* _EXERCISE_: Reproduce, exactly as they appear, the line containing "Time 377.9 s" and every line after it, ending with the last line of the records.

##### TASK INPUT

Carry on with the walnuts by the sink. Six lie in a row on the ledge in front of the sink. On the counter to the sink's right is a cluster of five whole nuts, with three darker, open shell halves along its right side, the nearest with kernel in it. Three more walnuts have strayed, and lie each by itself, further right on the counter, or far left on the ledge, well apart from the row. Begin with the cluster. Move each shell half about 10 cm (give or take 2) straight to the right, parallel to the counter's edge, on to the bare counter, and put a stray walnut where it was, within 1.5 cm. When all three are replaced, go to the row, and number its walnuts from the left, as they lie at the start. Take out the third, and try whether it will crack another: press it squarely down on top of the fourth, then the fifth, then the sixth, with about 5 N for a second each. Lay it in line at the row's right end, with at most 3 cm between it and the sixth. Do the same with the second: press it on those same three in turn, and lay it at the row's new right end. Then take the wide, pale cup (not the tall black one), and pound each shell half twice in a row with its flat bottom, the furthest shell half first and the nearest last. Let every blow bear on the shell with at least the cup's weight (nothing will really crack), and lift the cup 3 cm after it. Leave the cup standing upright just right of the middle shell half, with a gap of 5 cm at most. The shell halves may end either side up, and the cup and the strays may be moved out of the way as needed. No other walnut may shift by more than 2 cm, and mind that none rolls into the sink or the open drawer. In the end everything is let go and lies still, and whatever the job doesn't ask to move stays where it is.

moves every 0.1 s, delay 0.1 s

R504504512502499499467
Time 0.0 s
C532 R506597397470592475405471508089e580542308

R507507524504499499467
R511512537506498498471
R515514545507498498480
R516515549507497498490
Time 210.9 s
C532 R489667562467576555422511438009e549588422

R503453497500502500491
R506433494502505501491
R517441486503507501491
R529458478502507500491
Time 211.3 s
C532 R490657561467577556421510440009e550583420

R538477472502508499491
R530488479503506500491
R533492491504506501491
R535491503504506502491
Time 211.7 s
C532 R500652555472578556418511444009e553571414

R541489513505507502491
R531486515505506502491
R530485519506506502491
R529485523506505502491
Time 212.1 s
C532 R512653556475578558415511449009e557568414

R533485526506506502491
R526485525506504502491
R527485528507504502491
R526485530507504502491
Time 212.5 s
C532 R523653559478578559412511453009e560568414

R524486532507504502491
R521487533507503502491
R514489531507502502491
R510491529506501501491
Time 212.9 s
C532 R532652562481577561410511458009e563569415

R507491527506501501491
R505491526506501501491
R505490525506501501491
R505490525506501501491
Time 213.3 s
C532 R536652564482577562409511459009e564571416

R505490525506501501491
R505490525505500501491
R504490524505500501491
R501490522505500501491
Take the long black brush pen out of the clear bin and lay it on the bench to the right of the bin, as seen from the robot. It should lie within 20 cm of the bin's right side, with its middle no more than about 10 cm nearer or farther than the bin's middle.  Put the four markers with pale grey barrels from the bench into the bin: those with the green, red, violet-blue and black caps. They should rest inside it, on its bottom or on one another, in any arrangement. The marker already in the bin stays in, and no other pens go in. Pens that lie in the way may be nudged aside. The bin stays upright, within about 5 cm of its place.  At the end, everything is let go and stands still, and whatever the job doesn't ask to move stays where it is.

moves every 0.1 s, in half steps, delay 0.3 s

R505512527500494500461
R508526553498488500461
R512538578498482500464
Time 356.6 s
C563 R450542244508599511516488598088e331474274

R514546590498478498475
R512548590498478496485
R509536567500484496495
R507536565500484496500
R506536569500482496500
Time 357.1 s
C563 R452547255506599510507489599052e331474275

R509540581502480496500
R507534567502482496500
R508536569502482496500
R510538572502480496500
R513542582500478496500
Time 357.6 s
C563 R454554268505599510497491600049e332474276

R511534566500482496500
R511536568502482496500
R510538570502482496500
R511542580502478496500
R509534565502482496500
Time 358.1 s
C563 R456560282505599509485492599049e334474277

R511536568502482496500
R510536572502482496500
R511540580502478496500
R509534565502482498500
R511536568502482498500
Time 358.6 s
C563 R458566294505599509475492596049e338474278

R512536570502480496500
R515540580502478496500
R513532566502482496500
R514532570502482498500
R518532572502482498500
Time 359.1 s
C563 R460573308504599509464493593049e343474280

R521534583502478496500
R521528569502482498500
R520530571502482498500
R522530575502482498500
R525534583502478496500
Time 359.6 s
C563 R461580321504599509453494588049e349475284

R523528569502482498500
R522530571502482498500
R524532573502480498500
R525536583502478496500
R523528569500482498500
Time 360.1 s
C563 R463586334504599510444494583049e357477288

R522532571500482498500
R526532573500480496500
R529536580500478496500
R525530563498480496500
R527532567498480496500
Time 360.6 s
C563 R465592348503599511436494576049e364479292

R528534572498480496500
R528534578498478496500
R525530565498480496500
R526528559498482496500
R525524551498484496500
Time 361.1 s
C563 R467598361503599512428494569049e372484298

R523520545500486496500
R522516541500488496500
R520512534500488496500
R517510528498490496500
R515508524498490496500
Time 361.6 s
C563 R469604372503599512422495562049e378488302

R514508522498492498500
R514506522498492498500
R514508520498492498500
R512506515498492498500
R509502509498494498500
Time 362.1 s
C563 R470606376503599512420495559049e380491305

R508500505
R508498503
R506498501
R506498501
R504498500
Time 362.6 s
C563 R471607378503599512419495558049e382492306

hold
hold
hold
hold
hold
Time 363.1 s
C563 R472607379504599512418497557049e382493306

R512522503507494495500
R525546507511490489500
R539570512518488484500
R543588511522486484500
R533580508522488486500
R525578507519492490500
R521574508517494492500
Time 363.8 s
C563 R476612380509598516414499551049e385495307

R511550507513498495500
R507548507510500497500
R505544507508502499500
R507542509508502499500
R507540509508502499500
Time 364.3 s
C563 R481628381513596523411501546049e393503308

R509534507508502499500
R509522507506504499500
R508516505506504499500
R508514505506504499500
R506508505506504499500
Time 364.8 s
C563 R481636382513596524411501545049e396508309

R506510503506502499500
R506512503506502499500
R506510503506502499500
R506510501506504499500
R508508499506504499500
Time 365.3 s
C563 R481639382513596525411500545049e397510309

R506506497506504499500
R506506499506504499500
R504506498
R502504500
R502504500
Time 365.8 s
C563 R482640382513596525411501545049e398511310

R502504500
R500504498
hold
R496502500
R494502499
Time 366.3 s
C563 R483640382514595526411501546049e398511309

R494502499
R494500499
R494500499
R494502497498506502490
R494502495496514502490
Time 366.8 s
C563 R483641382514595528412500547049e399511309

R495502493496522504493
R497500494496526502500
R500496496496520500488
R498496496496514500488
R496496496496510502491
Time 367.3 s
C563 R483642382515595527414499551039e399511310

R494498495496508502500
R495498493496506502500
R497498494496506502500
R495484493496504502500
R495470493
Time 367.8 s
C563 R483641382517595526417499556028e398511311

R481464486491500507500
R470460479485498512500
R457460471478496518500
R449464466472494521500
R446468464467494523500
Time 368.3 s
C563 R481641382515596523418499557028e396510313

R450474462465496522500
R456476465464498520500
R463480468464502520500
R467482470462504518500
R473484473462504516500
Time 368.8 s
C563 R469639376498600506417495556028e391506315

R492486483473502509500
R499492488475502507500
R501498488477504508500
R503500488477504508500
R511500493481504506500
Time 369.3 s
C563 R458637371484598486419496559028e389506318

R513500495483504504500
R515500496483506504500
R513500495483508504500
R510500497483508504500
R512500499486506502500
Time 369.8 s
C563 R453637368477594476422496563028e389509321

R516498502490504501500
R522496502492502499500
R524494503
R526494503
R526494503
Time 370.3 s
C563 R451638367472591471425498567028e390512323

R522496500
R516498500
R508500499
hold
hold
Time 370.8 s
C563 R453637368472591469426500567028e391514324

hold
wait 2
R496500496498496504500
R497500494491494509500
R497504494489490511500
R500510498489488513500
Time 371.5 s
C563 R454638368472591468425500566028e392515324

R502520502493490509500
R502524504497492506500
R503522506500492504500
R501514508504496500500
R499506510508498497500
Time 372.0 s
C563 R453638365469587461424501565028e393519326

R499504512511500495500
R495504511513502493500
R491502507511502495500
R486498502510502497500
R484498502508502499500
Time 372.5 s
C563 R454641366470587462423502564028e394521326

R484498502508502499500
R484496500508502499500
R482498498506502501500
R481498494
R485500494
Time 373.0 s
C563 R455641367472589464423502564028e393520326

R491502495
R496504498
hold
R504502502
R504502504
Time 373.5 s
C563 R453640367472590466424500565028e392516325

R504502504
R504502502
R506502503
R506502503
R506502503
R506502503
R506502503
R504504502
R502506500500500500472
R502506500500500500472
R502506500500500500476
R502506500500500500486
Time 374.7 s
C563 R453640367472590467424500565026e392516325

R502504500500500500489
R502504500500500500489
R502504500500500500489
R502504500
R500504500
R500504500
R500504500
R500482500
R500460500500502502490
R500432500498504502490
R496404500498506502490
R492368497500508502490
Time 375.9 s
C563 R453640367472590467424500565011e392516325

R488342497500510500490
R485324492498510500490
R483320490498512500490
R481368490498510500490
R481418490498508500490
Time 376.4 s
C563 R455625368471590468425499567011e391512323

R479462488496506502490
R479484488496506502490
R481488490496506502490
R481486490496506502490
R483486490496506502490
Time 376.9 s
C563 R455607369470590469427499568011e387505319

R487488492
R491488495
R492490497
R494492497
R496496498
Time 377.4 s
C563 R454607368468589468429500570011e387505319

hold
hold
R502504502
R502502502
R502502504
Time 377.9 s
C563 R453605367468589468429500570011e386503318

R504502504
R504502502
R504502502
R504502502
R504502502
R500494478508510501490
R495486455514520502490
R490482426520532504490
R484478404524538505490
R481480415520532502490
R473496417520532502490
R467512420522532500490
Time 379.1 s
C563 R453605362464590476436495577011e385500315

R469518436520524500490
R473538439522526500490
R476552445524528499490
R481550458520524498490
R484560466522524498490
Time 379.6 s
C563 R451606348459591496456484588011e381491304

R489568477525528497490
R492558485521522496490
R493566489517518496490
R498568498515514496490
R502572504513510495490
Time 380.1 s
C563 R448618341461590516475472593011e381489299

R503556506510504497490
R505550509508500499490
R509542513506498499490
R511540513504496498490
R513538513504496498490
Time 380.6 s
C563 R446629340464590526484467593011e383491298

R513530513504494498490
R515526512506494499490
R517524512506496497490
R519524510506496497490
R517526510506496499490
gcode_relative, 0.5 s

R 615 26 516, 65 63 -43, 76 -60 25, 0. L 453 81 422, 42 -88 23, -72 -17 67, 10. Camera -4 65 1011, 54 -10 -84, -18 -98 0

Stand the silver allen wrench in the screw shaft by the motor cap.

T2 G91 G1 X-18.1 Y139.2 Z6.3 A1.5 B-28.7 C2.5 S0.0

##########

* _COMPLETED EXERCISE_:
Time 377.9 s
C563 R453605367468589468429500570011e386503318

R504502504
R504502502
R504502502
R504502502
R504502502
R500494478508510501490
R495486455514520502490
R490482426520532504490
R484478404524538505490
R481480415520532502490
R473496417520532502490
R467512420522532500490
Time 379.1 s
C563 R453605362464590476436495577011e385500315

R469518436520524500490
R473538439522526500490
R476552445524528499490
R481550458520524498490
R484560466522524498490
Time 379.6 s
C563 R451606348459591496456484588011e381491304

R489568477525528497490
R492558485521522496490
R493566489517518496490
R498568498515514496490
R502572504513510495490
Time 380.1 s
C563 R448618341461590516475472593011e381489299

R503556506510504497490
R505550509508500499490
R509542513506498499490
R511540513504496498490
R513538513504496498490
Time 380.6 s
C563 R446629340464590526484467593011e383491298

R513530513504494498490
R515526512506494499490
R517524512506496497490
R519524510506496497490
R517526510506496499490
gcode_relative, 0.5 s

R 615 26 516, 65 63 -43, 76 -60 25, 0. L 453 81 422, 42 -88 23, -72 -17 67, 10. Camera -4 65 1011, 54 -10 -84, -18 -98 0

Stand the silver allen wrench in the screw shaft by the motor cap.

T2 G91 G1 X-18.1 Y139.2 Z6.3 A1.5 B-28.7 C2.5 S0.0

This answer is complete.